Photo: RNZ/Leah Tebbutt
New rules around PO box numbers are causing headaches for businesses, with a new policy at NZ Post meaning mail is no longer redirected by local posties.
One Dunedin company said its regularly missing infringement notices which could land them in court, and a national Shakespeare festival has reported a dip in entries after more than 50 information packs were returned to sender.
Earlier this year, posties were instructed by NZ Post that letters addressed to a company's physical address when a PO box is available should be returned to sender, with workers no longer allowed to look up the box number and replace it on the envelope.
Then, RNZ reported in February posties were disobeying the order, saying it took no extra time or effort to write the correct box number on the envelope to get mail where it needed to go.
Steve Divers, risk and compliance manager at Dynes Transport, said his company had been missing infringement notices which alerted the company to things like broken lights or cracked windscreens, and gave them a set amount of time to remedy the problem.
Divers said these notices would be addressed to the company's physical premises, which in their case was in an area not eligible for mail delivery, but the local postie would usually write the PO box on the envelope.

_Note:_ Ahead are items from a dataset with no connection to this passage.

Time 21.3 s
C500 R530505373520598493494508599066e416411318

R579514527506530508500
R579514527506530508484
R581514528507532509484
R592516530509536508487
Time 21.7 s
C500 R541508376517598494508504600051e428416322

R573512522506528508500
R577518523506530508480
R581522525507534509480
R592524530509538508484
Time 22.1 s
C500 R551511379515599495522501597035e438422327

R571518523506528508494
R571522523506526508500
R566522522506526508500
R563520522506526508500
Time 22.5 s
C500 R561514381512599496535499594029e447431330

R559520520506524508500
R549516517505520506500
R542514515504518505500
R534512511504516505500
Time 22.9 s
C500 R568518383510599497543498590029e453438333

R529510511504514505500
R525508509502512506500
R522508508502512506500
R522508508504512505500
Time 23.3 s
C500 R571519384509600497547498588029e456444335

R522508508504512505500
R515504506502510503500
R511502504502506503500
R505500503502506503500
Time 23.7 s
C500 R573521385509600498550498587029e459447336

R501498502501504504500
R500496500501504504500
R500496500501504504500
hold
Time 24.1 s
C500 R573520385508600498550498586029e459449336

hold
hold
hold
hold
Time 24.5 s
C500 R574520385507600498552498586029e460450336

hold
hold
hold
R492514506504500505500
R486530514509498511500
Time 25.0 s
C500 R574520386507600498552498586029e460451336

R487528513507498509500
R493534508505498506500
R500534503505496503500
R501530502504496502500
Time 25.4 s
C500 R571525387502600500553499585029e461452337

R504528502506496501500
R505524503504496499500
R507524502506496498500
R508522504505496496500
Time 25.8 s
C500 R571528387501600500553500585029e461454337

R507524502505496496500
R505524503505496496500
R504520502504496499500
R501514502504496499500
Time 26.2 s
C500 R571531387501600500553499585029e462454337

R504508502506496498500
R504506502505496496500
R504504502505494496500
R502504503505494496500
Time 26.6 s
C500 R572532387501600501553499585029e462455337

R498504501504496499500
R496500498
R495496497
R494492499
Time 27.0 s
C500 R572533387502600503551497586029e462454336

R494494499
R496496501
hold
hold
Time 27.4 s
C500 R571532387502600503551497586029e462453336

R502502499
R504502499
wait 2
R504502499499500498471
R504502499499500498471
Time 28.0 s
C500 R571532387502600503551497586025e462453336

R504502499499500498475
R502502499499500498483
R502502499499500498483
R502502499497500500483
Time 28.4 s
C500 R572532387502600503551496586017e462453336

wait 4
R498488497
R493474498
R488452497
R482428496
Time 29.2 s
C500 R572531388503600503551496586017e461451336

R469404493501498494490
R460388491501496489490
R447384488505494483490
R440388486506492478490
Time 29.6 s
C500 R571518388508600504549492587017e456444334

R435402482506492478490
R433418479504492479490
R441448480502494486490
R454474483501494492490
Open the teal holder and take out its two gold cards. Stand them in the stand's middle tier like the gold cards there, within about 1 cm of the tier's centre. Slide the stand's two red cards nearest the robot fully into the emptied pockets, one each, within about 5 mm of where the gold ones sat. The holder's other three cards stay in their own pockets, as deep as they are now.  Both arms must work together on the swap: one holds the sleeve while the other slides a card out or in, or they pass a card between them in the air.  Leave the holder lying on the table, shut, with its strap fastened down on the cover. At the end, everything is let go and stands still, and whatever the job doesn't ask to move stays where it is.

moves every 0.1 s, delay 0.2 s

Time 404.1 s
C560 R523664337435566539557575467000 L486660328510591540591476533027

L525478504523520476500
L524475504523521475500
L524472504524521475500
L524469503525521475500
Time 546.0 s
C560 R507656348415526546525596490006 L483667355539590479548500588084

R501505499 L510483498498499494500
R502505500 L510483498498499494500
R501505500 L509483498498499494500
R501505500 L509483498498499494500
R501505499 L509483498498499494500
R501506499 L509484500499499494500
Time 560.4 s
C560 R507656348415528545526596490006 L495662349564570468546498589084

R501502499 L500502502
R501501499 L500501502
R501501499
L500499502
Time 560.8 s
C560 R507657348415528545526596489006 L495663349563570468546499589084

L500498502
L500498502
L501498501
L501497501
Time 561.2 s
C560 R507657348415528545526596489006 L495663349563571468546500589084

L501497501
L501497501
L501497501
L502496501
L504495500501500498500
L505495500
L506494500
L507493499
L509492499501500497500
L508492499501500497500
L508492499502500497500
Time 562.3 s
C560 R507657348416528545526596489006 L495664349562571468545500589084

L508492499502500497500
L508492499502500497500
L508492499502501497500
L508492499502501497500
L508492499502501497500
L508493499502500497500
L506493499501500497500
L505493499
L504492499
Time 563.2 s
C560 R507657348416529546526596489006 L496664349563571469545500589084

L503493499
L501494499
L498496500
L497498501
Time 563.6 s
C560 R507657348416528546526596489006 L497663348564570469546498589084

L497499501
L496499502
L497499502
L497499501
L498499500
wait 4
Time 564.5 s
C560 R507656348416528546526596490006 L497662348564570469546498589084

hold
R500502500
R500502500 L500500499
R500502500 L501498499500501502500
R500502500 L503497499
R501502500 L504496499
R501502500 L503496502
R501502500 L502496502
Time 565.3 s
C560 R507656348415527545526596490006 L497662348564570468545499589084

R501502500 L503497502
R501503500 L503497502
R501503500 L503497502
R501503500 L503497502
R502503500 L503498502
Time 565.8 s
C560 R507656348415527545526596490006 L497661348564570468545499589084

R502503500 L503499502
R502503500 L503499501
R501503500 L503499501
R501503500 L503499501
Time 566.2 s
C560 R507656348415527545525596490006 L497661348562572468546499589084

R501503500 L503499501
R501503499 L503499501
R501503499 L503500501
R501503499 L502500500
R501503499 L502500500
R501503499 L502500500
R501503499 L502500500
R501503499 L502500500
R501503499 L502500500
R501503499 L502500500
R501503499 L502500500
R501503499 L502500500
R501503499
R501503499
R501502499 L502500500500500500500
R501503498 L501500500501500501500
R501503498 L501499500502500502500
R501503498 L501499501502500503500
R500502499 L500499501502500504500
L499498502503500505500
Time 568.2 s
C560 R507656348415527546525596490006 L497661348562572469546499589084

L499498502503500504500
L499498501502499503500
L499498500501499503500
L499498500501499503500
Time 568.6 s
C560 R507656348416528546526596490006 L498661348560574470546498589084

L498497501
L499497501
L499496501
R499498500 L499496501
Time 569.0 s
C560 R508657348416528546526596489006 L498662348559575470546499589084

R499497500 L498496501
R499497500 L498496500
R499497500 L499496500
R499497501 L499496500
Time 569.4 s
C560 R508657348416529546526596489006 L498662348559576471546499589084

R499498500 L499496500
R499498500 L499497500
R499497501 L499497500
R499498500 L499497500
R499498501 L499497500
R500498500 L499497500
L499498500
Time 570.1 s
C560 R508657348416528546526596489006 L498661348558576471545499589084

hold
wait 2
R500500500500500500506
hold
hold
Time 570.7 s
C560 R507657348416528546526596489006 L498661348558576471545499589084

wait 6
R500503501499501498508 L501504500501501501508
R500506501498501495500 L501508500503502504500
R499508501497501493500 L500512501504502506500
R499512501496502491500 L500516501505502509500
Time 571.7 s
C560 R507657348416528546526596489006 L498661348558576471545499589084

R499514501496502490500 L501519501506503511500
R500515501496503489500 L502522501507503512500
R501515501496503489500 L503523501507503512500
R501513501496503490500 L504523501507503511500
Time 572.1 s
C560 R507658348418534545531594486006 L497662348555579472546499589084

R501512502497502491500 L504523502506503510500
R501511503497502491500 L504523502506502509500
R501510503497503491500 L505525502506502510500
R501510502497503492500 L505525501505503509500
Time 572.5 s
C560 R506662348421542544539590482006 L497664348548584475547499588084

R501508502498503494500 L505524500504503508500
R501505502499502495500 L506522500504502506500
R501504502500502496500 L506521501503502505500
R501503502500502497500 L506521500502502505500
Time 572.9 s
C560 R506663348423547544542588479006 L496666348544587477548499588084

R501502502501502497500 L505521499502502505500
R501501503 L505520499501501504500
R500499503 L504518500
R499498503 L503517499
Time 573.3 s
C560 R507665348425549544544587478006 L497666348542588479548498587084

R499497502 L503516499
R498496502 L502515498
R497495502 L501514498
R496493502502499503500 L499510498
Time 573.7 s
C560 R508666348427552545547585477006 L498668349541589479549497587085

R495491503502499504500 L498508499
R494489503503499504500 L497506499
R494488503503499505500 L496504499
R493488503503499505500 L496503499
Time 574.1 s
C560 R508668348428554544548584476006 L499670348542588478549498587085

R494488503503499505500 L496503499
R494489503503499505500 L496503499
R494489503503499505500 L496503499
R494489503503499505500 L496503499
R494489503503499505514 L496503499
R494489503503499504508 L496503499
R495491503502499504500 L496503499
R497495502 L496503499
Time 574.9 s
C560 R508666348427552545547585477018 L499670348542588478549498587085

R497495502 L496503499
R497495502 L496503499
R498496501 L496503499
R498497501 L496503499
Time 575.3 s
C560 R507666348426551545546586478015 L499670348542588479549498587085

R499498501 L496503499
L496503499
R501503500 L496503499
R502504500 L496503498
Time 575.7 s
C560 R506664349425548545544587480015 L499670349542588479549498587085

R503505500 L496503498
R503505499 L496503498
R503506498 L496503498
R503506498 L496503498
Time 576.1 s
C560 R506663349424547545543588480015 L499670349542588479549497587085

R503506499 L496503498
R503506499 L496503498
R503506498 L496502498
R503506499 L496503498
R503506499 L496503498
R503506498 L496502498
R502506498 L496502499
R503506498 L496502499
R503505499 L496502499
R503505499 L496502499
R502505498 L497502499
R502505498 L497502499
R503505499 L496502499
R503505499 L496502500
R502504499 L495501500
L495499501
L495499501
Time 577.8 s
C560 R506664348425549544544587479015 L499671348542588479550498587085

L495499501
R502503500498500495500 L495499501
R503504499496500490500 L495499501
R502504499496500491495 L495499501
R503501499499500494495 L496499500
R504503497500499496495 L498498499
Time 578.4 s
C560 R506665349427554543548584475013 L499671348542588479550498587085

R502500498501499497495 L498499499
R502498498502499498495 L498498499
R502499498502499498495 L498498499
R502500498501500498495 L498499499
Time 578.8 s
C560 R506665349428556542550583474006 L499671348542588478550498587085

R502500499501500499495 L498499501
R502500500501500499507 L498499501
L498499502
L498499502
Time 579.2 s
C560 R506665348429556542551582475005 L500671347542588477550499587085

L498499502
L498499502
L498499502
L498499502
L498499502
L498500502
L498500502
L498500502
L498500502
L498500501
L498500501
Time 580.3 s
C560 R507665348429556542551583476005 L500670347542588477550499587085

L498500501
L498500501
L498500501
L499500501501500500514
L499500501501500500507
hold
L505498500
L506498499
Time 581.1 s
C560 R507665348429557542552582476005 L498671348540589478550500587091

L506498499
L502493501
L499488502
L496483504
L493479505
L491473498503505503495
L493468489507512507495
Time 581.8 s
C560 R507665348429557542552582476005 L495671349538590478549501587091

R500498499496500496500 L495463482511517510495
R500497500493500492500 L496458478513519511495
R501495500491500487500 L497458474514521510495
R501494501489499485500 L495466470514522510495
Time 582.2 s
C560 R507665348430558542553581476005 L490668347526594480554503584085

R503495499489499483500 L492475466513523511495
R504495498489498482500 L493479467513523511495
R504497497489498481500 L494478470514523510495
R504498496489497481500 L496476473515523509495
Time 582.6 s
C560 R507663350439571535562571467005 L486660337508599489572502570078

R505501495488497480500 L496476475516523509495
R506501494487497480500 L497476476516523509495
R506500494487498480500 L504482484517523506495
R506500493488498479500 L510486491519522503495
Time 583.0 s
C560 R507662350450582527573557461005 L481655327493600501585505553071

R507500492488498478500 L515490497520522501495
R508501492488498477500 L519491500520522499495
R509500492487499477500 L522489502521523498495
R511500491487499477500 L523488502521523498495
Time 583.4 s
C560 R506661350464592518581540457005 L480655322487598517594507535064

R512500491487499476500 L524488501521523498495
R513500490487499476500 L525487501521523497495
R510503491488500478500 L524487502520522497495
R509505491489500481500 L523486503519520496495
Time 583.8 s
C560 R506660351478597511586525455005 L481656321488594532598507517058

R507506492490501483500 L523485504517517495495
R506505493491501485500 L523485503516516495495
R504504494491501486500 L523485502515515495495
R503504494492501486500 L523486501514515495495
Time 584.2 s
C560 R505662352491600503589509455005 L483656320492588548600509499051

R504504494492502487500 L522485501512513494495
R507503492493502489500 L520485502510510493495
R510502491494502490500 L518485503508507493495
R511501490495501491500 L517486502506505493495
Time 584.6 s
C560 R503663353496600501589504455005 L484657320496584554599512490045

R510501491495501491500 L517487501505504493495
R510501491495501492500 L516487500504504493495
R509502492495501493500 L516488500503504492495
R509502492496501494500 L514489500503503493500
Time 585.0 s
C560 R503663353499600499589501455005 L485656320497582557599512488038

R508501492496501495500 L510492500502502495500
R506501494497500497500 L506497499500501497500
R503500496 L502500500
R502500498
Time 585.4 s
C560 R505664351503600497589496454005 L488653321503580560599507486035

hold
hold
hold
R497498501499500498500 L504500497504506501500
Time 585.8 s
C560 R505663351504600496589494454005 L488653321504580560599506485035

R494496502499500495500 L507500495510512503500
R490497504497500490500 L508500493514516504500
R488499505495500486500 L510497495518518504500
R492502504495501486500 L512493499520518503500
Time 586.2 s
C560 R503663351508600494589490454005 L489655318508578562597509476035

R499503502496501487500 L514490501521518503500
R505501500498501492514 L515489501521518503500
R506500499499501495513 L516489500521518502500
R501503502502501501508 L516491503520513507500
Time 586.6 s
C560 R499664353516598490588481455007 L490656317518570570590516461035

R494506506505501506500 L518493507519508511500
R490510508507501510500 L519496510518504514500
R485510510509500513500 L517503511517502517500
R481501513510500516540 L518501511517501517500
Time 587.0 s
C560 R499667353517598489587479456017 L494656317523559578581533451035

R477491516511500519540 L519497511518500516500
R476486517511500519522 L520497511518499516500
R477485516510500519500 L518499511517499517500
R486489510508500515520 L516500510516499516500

"Then all of a sudden, we stopped getting them," he said. "We thought we must be doing okay at the moment, and then we started to get notice of court fines coming through."
Divers then discovered the police infringement bureau was required to post infringement notices to the address listed on the Companies Register, which must be a physical address.
This was confirmed to RNZ by police and MBIE.
Now, with posties told not to redirect the mail to the PO box at their end, letters from the police were bouncing back.
Luckily, Divers said the company had been engaging with the local senior sergeant about another matter, and he was able to hand-deliver some of the notices.
That other matter was an accident allegedly caused by an NZ Post truck, caught on dashcam veering over the centre line near Northland, which Divers said caused the truck and trailer to be written off and put the driver in hospital.
NZ Post confirmed the customer was not eligible for standard mail delivery, but did have a PO box, and posties would no longer be offering this "free readdressing service".
It said the process for sending out infringement notices was a matter for the police.
It acknowledged the change might be inconvenient for some customers, but said it had been "working with impacted mail receivers to ensure that they have sufficient time to communicate a valid delivery address".
In Wellington, a national Shakespeare competition has seen fewer entries than normal and lost hundreds of dollars on postage, after more than 50 information packs were returned.
Dawn Sanders, chief executive of the Shakespeare Globe Centre New Zealand, said she had taken the addresses for hundreds of schools from the Ministry of Education website, and was surprised to find them back on her doorstep.
They were marked as undeliverable because the physical address had been used instead of the PO box.
Information packs were posted to schools in bulk, allowing the principals to distribute the relevant papers to different teachers.
The cost had been considerable - between $3.60 and $4.90 for an envelope.
"This year, out of 774 we mailed out, about 50 have been returned to sender," Sanders said.
"That means that all those schools are missing out on the festival, and we're missing out on their participation."
Sanders said they would look to digitally sharing the information for next year, but with this year's competition due to start at the end of March, and substantial preparation time needed for students to rehearse and make costumes, it was now too late for many to enter this year.
"The entries are a bit slower this year," Sanders said.
Entries were at 172, down from 200 last year, and although it was impossible to say for sure, she guessed it was influenced by schools not receiving information packs.
"Some of [the regulars] have still rung us, but there's others, and new potential ones, that don't know about it and it will be too late, and it does actually dampen the vibe," she said.
NZ Post said the changes were in response to New Zealanders choosing to communicate more online.
It said it would eventually begin streaming mail into the parcel delivery network, reducing two urban delivery networks to one, reducing costs to a commercially sustainable level.